Hope Lodge is considered a complement to the local oncology community. Thomas Gribbin, M.D., director of Saint Mary’s Lacks Cancer Center, said one of the hardest things for cancer patients to do is to travel. A patient may feel sick or tired, and some treatments, such as radiation therapy, can take up to six weeks of daily treatment.
“If you live 60 to 100 miles away, that’s a daunting task that leads some people to opt out of treatment that they could benefit from,” Gribbin said. “Hope Lodge gives people a place to stay that’s close, and more important than that, puts them in a community of other patients that are receiving cancer care, and that is tremendously supportive. That support is priceless.”

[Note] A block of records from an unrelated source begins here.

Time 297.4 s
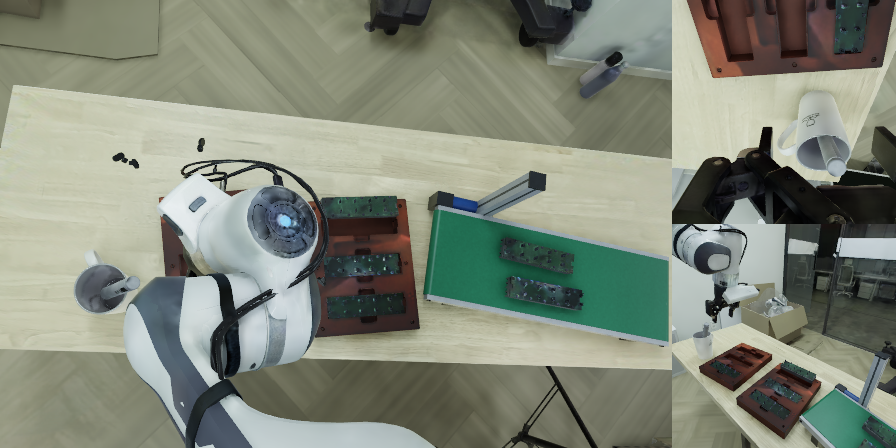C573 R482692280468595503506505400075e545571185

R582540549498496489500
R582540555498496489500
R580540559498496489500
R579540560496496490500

Saint Mary’s Health Care donated the land for Hope Lodge in April 2002, not long after Philip H. McCorkle Jr. was hired as president and CEO. At the time it was donated, the land was valued at $950,000, Schaal said. Gribbin said nonprofits don’t give away things, so the notion of giving away land is very difficult to perceive. But he said Saint Mary’s saw the need to support its own cancer patients and other cancer patients in the region, and the lodge was a great way to do that.
It was very clear to McCorkle that the donation would help solidify a great partnership between the American Cancer Society and Saint Mary’s, recalled Micki Benz, vice president of development at Saint Mary’s.
“He made that happen, and he made it happen very quickly,” Benz said. “We were thrilled to donate that land. We saw it as a tremendous benefit, since more and more of our cancer patients are coming from farther away.”
Hope Lodge’s location, Benz said, is tremendous, too, because of its proximity to Saint Mary’s Lacks Cancer Center.
“If I live in Reed City, Mich., and I’m staying here, I can look out and see the cancer center where my loved one is. It’s very comforting,” Benz remarked. “For us, the lodge is a wonderful complement, and we think it will promote healing, reduce anxiety and create more comfort.”
Schaal said the project’s $6.8 million capital campaign was surpassed in April, with nearly $7 million raised. The American Cancer Society is now in the pre-campaign planning process for an operational endowment to support the ongoing operation of the lodge, she said.